The 52 newly created rent control apartments will be the first of its kind to be added to the City’s housing stock since the passage of the state law Costa-Hawkins Rental Housing Act of 1995 – which largely restricts the ability of local jurisdictions to impose rent control on buildings built after 1995. In this case, the city is able to make use of the law’s exemptions in order to provide new rent controlled units.

“This is an historic agreement that will offer more than 100 families affordable housing in perpetuity,” said Mayor Lee. “The challenge working and middle class families have in finding affordable housing requires us to consistently look for opportunities with developers willing to work out-of-the-box. This is a unique situation where the City and a developer’s goal, to give back to the City and its residents, are aligned.”

The 103 unit development will be built at 915-917 Cayuga, currently an underutilized warehouse site, owned by SST Investments. The developer has committed to provide 50% of units to be permanently low to middle income units and the remaining 50% of units to be permanently rent-controlled in return for the ability to build an additional 24 units without raising the height limit. To achieve this, a development agreement will be executed between the City and the developer; negotiations will be led by the Office of Economic and Workforce Development (OEWD).
“This country, and San Francisco in particular, has done so much for me and my family since we arrived over 35 years ago, and I want to give back to the community that gave me so much,” said Siavash Tahbazof of SST Investments, LLC. “I came to this country with very little and was lucky to catch a few breaks that helped me succeed. Hopefully this building can be that break another young family needs to propel themselves to a better life.”

In April 2016, SST Investments, with help of community activist Ahsha Safai, approached the City in hopes of crafting an innovative project to deal with housing affordability issues. With the proposed increase in density, SST Investments will be able to develop:

Of the total 103 units, 68 units will be set aside as two or three bedroom units.
25% of the units for low and moderate income residents (15% of the units at 55% AMI or $1,333 a month’s rent for a 2-bedroom, 10% of the units at 80% AMI or $1939 a month for a 2-bedroom)
An additional 25% of the units at middle income levels (120% of AMI or $2,909 a month rent for a 2-bedroom).
The remaining 50% of units will be permanently rent-controlled with just cause eviction protections

“This community has really come together to fight for housing for our working families,” said community activist Ahsha Safaí, who worked with SST and the City. “This project is a first of its kind in San Francisco, if not the entire state, and it will deliver by creating more than 50% of the units as affordable homes for working people.”

A series of community meetings will be conducted to incorporate neighborhood input on the project. The development will go through the environmental review process and should be before the Planning Commission tentatively in Winter 2017.

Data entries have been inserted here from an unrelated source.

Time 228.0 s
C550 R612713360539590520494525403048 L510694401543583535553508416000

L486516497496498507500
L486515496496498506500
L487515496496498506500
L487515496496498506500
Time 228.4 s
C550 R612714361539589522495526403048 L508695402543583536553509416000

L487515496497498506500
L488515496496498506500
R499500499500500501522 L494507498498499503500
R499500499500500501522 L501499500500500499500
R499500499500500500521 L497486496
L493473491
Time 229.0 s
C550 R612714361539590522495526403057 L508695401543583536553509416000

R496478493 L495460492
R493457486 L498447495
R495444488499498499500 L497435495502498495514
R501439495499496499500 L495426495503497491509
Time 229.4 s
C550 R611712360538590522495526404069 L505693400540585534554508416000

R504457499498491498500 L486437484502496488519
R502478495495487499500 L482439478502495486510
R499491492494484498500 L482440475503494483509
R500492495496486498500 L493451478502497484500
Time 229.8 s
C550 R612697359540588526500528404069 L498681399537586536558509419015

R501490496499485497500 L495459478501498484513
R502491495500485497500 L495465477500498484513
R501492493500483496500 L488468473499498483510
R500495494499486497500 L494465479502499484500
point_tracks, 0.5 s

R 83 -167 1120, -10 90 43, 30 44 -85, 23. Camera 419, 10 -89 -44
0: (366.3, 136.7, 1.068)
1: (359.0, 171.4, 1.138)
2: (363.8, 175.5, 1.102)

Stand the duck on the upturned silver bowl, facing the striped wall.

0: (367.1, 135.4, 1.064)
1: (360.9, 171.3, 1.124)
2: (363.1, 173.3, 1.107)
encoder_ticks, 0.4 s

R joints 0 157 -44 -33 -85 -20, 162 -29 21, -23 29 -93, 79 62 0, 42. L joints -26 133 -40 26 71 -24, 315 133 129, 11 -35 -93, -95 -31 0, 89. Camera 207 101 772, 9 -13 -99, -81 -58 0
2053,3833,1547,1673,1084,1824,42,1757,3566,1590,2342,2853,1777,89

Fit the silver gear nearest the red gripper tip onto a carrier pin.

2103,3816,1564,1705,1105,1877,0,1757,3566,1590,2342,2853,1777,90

“OEWD is on the front lines of creating affordable housing for all San Franciscans and we are delighted to begin working to ink this agreement with SST Investments to provide a new development with 100% below-market and rent-controlled units,” said Todd Rufo, Director of the Office of Economic and Workforce Development. “Mayor Lee has tasked us with looking for any and all opportunities to go above and beyond on affordable housing and in this case the project economics with a density bonus and a civic-minded developer have combined to give us the opportunity to create a unique outcome for the neighborhood.”